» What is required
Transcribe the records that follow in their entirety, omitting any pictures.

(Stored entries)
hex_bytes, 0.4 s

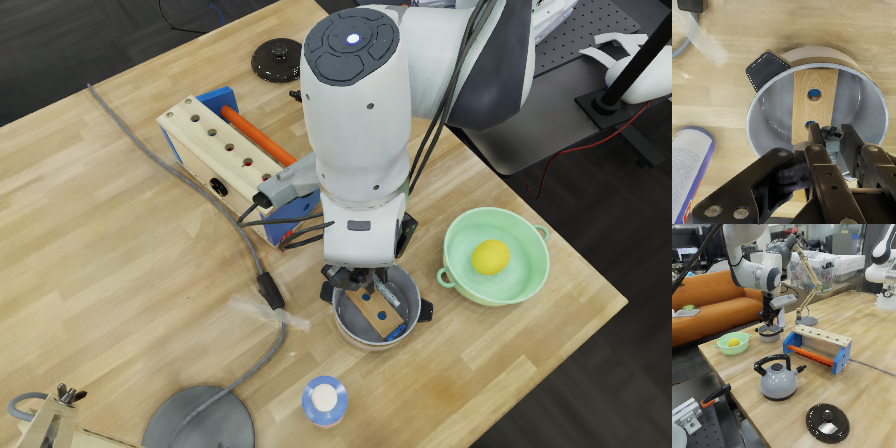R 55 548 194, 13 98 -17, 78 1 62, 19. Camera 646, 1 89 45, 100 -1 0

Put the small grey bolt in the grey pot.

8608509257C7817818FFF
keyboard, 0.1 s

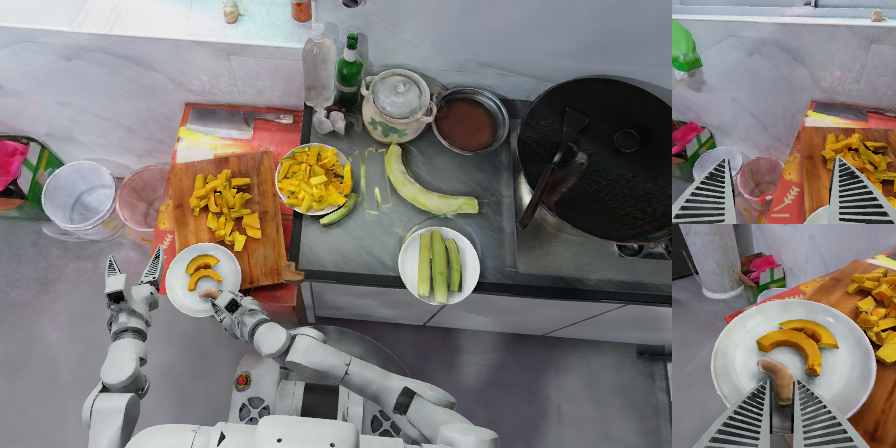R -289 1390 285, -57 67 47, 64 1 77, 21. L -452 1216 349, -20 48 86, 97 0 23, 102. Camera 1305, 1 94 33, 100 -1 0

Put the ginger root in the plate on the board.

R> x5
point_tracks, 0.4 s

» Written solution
hex_bytes, 0.4 s

R 55 548 194, 13 98 -17, 78 1 62, 19. Camera 646, 1 89 45, 100 -1 0

Put the small grey bolt in the grey pot.

8608509257C7817818FFF
keyboard, 0.1 s

R -289 1390 285, -57 67 47, 64 1 77, 21. L -452 1216 349, -20 48 86, 97 0 23, 102. Camera 1305, 1 94 33, 100 -1 0

Put the ginger root in the plate on the board.

R> x5
point_tracks, 0.4 s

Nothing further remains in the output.